Véronique cerró la puerta del apartamento tras ella y descendió con mucho cuidado la escalera que conducía al patio de cemento, que ya no estaba lleno de niños jugando a la rayuela o lanzando pelotas de rugby. Ahora alojaba el tractor y la pala quitanieves del municipio, además de los contenedores de grava y sal para las carreteras.
Rodeó el edificio cautelosamente hacia la verja, y a lo lejos oyó el tañido de las campanillas colgadas en la puerta del establo atravesando el silencio. Una figura achaparrada, con una chaqueta de camuflaje, caminaba hacia una pequeña furgoneta cuyo color no podía distinguir con claridad bajo la blanca luz de la luna, pero le recordó a la que había visto hacía unos días cerca de la granja.
Intrigada, aceleró el paso para poder verlo mejor, pero las muletas se hundían en la nieve y le impedían avanzar más rápido. Cuando el vehículo pasó a su lado, ella todavía estaba a la altura de la verja, y solo pudo ver la silueta del conductor encorvado en su asiento.
A pesar de las malas condiciones de la carretera, circulaba demasiado rápido, por lo que no pudo ver bien al hombre detrás del volante, si bien cuando desapareció por la curva en dirección a Massat, escorando peligrosamente hacia la derecha debido a la velocidad, estaba segura de que era la misma furgoneta modelo Renault 4 de color verde oscuro, con el guardabarros delantero abollado, rastros de pintura azul y matrícula acabada en 29. ¿A qué departamento correspondería? Creyó recordar que era uno de los situados más al norte. ¿Tal vez la Bretaña?

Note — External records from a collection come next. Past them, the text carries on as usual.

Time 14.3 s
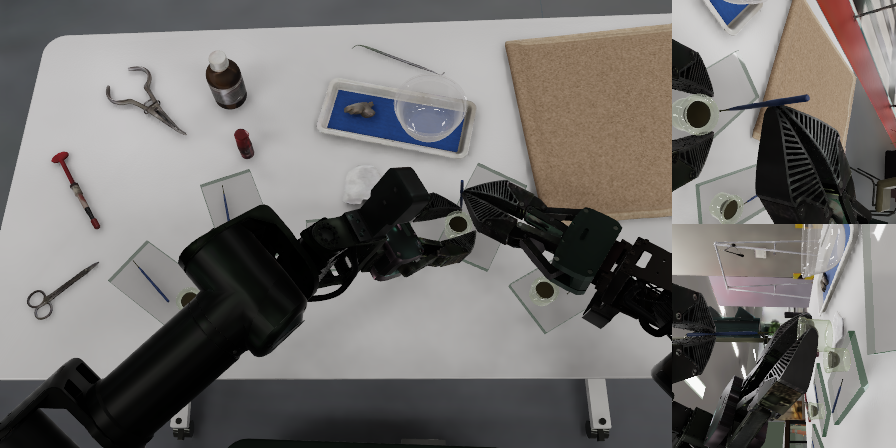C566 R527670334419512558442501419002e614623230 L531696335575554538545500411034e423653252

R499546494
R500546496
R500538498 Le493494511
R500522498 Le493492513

Decidió que se lo preguntaría a Fabian cuando llegara al bar. Ya estaba con una muleta en la puerta del bar cuando oyó el traqueteo familiar de un motor y vio aparecer el coche de Christian.
Su corazón se sintió aliviado al verlo salir del Panda. Sus piernas y brazos estaban ansiosos por desplegarse después de sufrir la presión del reducido compartimento interior.
—Ya ves, Josette —dijo mientras ayudaba a su pasajera a salir del coche y avanzar por la nieve—. ¡Tu querida tienda sigue en pie!
Josette ni siquiera respondió, tal era la urgencia que sentía por entrar y comprobar que todo estaba en su sitio.
Entonces Christian advirtió la presencia de Véronique en la penumbra.
—¡Véronique! —exclamó con un entusiasmo más propio de una mascota—. ¿Qué tal el piso?
—Perfecto —mintió, al mismo tiempo que avanzaba hacia él—. Simplemente perfecto.
El rostro de Véronique se iluminó, y él la envolvió en un abrazo de oso, clavándole las muletas en las costillas debido a la emoción. Pero ella no se quejó; su desasosiego se agudizó cuando Christian la depositó en el suelo.